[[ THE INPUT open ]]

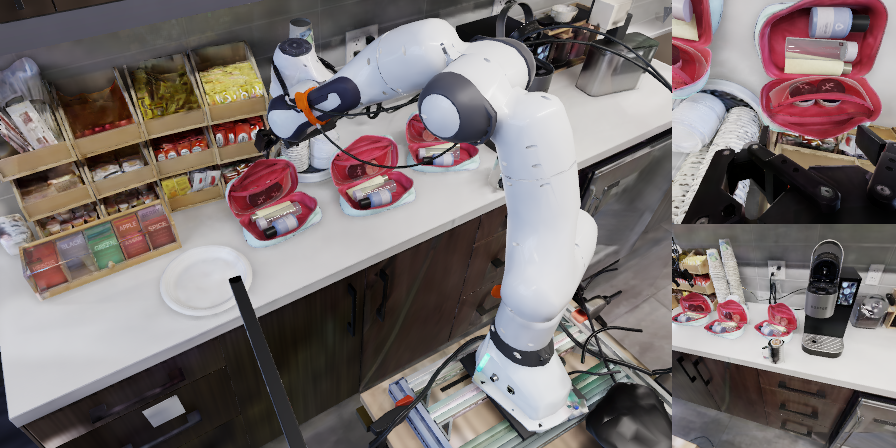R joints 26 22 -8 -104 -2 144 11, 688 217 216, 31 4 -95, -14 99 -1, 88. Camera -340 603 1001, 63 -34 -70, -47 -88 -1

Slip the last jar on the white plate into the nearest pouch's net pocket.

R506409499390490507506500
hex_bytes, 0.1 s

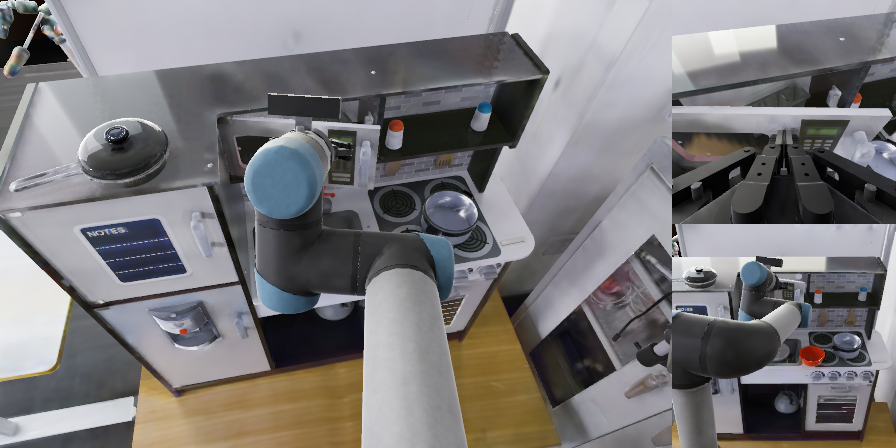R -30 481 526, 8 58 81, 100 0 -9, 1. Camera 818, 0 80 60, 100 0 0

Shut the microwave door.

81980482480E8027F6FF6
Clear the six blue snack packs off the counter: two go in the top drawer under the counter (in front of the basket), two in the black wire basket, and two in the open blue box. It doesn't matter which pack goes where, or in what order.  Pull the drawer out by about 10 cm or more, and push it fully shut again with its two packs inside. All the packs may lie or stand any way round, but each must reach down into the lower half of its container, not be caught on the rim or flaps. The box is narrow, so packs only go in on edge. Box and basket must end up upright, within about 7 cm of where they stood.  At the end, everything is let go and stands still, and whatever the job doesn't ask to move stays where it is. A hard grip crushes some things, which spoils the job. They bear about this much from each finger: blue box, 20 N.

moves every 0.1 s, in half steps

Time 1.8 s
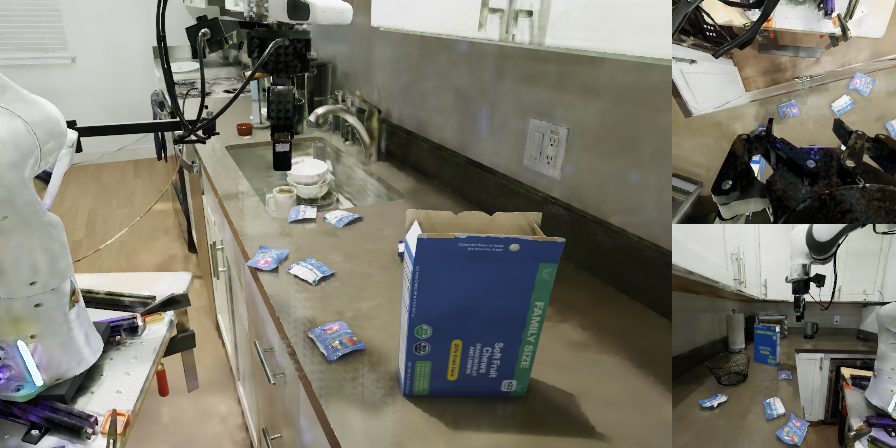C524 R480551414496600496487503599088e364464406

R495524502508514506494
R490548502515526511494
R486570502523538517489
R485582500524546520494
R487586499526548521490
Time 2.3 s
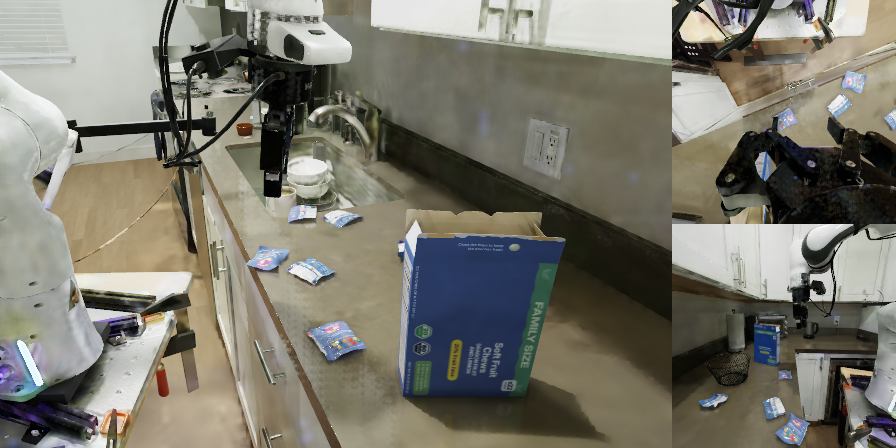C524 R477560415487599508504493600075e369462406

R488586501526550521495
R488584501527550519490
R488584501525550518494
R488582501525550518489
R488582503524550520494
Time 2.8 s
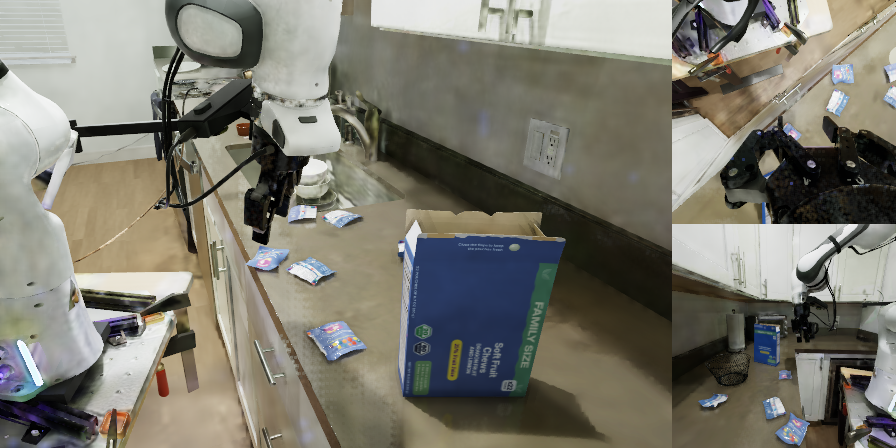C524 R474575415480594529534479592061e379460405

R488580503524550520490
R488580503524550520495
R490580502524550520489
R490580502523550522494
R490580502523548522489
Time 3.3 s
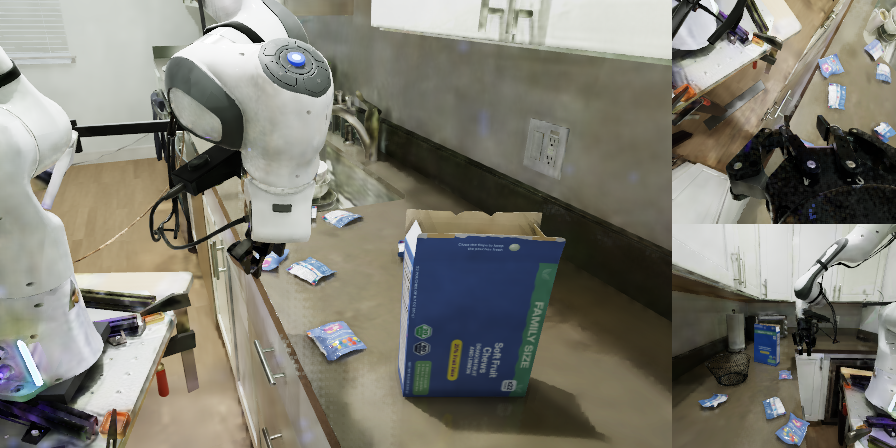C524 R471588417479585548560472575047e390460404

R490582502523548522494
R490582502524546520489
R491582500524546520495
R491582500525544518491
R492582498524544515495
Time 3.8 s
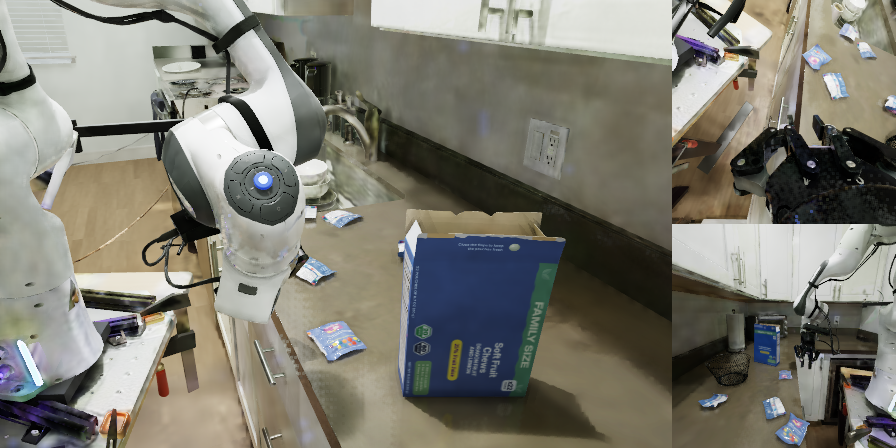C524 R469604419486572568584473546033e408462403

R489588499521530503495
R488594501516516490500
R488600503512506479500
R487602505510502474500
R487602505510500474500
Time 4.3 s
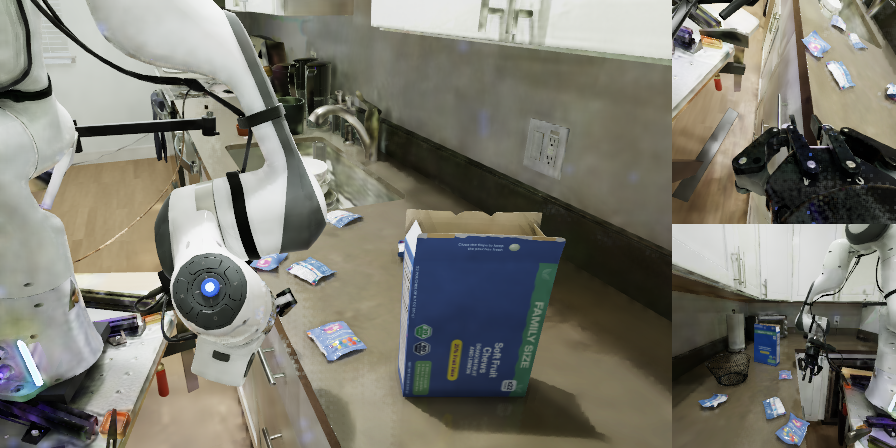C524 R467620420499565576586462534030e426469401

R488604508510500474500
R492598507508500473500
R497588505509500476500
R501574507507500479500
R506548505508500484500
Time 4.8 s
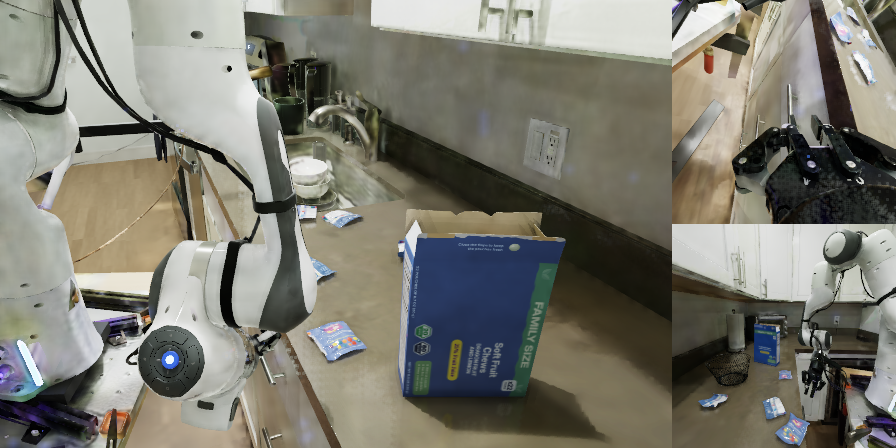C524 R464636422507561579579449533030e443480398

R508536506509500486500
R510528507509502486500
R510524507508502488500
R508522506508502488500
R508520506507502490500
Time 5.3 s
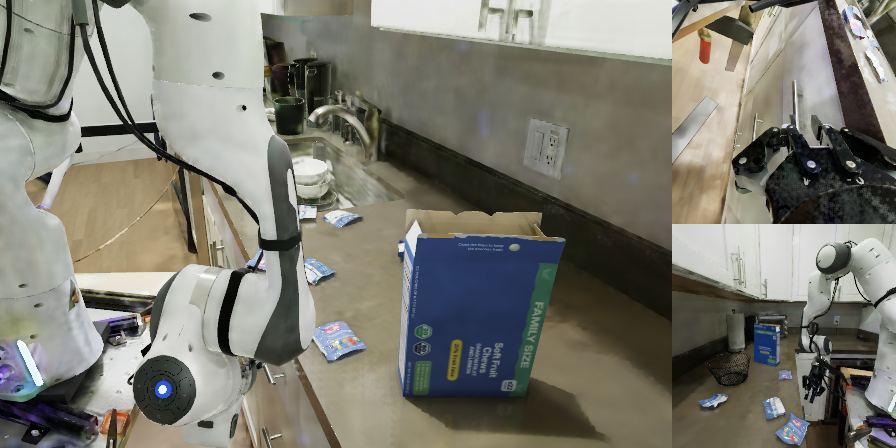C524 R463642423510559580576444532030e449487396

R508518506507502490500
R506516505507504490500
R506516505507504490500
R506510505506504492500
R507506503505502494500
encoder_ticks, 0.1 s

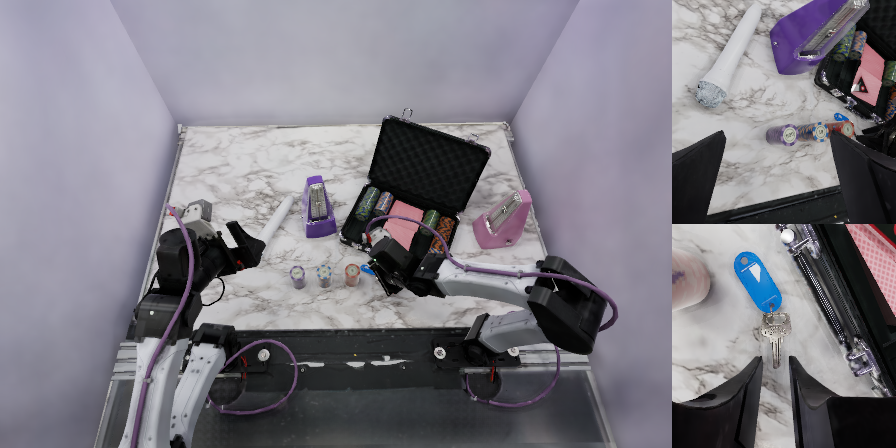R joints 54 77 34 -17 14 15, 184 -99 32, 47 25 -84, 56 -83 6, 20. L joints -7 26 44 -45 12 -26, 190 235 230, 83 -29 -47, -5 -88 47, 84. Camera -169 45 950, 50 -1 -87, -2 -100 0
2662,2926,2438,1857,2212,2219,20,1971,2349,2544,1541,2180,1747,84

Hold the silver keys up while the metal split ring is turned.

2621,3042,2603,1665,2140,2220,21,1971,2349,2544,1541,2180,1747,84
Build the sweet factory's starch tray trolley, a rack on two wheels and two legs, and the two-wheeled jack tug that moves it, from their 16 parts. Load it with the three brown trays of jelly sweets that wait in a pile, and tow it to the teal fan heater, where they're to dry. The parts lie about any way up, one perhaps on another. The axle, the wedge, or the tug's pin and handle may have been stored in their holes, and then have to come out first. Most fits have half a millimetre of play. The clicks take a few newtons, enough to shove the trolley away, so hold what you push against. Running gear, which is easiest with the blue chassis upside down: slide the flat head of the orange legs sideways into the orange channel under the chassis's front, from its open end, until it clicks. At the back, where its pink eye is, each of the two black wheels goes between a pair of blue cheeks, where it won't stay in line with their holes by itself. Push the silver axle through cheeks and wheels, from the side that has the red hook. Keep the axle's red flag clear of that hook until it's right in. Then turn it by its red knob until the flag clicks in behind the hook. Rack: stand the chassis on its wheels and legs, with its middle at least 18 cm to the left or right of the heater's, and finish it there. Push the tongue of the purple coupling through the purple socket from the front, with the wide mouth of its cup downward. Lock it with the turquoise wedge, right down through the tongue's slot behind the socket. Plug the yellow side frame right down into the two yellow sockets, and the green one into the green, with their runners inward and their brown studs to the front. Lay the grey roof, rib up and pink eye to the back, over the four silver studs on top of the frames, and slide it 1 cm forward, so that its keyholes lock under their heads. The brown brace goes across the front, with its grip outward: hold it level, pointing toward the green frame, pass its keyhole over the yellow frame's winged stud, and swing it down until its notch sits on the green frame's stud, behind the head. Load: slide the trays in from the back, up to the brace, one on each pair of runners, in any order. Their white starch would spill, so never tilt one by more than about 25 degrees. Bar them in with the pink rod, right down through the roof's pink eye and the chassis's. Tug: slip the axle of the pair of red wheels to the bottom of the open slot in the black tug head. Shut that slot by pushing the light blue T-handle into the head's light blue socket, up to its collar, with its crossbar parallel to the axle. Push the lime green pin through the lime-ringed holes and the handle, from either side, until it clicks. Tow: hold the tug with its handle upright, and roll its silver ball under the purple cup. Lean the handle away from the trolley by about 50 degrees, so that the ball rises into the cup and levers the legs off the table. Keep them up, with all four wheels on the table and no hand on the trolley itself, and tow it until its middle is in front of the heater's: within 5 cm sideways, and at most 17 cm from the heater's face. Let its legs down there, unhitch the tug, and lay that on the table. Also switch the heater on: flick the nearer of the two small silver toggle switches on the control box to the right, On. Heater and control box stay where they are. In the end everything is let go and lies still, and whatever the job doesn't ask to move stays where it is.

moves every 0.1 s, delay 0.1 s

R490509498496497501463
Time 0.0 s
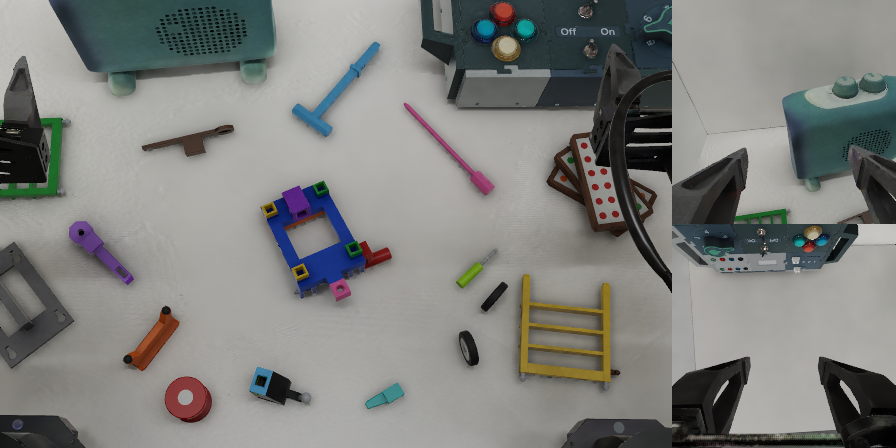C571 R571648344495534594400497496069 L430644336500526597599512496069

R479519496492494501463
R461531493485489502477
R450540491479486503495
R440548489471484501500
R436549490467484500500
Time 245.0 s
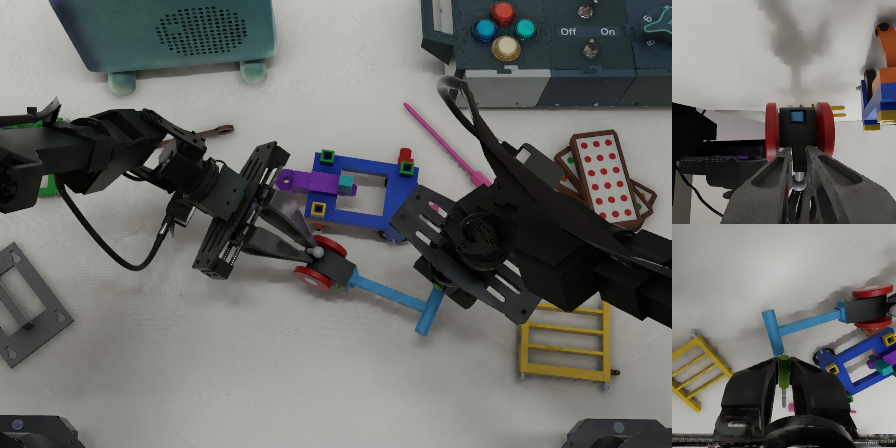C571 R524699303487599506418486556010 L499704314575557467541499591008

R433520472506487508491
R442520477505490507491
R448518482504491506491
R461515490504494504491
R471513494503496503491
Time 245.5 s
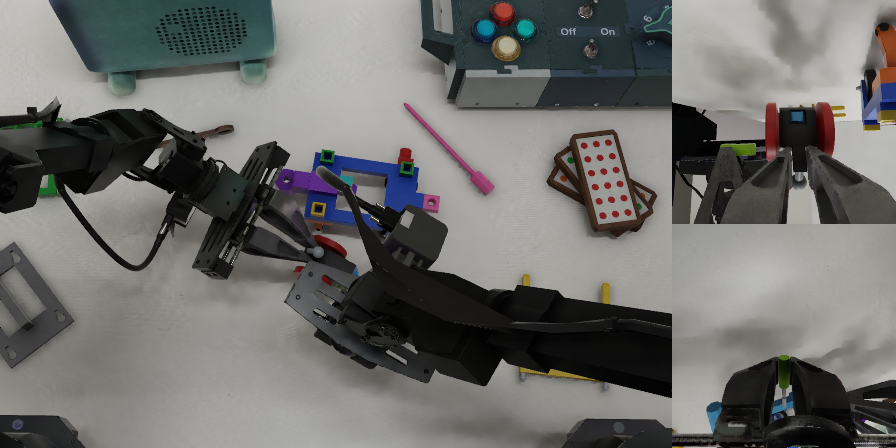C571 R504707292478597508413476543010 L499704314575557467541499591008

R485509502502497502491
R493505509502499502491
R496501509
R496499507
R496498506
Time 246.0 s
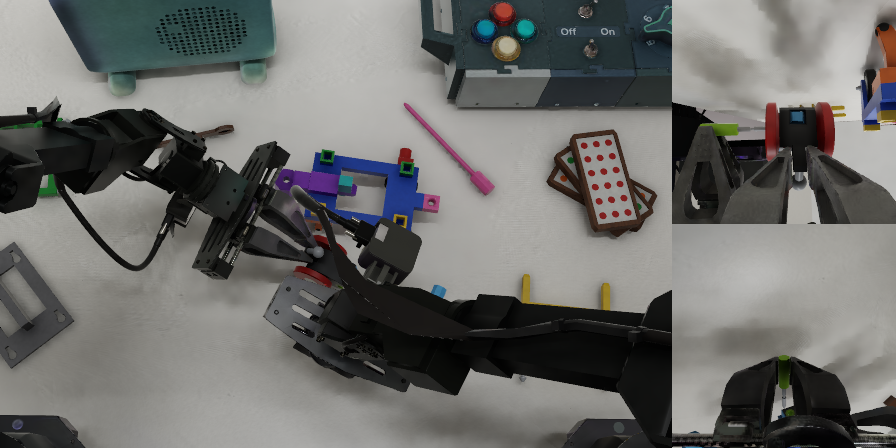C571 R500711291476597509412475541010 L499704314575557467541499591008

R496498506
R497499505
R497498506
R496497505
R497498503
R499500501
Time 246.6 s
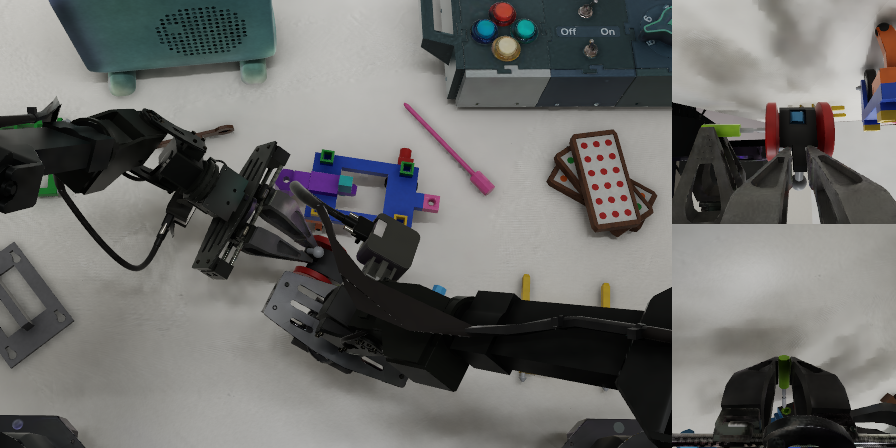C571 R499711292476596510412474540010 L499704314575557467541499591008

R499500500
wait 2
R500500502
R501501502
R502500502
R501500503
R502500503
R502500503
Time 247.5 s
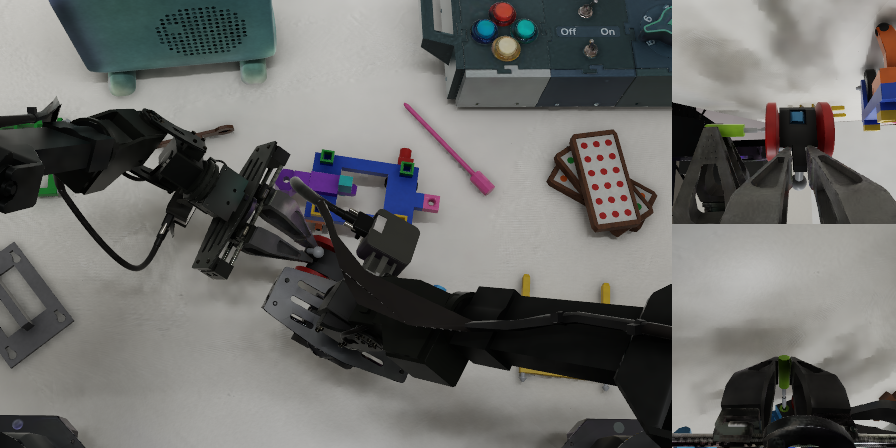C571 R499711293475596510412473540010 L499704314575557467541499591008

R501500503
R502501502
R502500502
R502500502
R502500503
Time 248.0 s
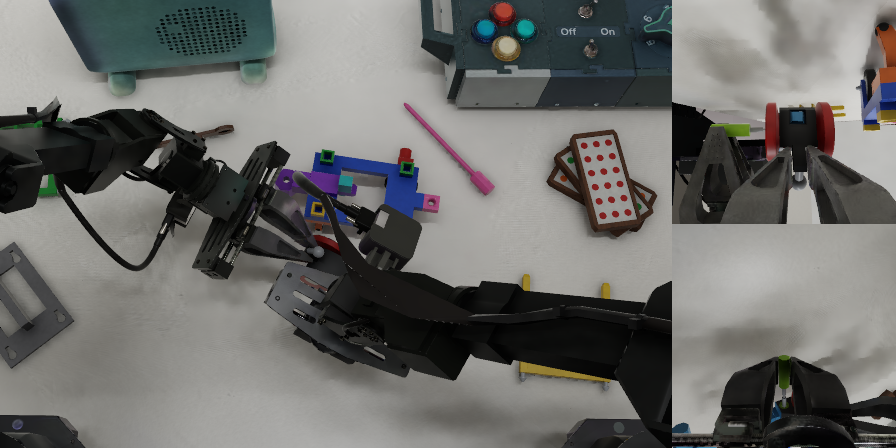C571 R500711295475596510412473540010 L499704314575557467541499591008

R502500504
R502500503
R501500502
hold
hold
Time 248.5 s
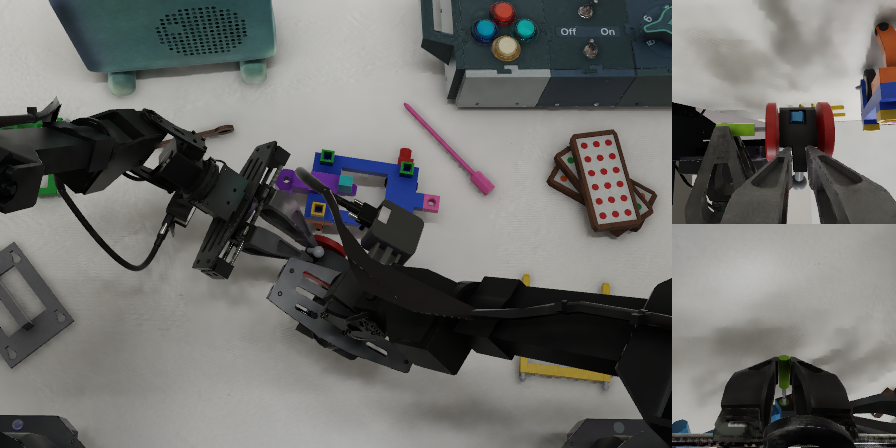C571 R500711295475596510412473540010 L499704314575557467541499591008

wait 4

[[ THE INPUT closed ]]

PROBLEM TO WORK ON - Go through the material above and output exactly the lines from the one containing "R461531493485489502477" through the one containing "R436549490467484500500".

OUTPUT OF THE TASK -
R461531493485489502477
R450540491479486503495
R440548489471484501500
R436549490467484500500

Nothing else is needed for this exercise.